“The past few weeks have seen a rising level of violence associated with Israel’s 55-year-old occupation of Palestine,” said Michael Lynk, the UN Special Rapporteur for the situation of human rights in the Palestinian territory occupied since 1967. “International inaction in the face of these new levels of violence will only encourage more of the same.”

“This entrenched israeli occupation, which has become indistinguishable from practices of apartheid, is based on the institutional discrimination of one racial-national-ethnic group over another,” said the Special Rapporteur.

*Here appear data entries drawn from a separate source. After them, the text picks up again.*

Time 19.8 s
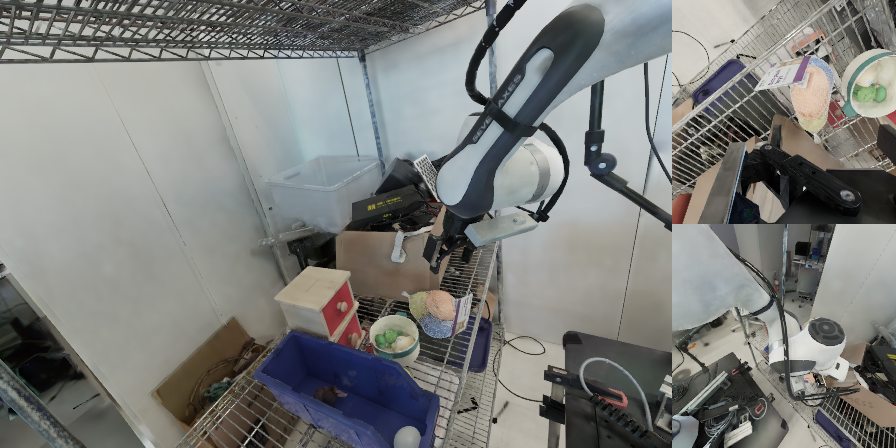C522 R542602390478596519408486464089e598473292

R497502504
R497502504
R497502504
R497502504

“Violence and large-scale human rights abuses are inherent in such an unequal relationship. History teaches us the bitter lesson that prolonged and unwanted alien rule is invariably enforced by violence and resisted by violence.”

The level of violence required by israel to maintain its occupation has been steadily increasing over the past 16 months. Last year marked the highest number of Palestinian deaths resulting from confrontations with Israelis related to the occupation since 2014. As well, the number of Palestinian children killed as a result of Israeli violence in 2021 was the most since 2014.

The reported incidents of settler violence towards Palestinians or their property in 2021 was the highest since statistics were first gathered in 2017. And the number of Palestinian homes demolished as a result of israeli orders in 2021 was the most since 2016.

“Israel has chosen to deepen its occupation through the establishment of 300 settlements in the occupied Palestinian territory in violation of international law, where 700,000 israeli Jewish settlers live with full legal and political citizenship rights amidst five million stateless and rightless Palestinians,” Lynk said.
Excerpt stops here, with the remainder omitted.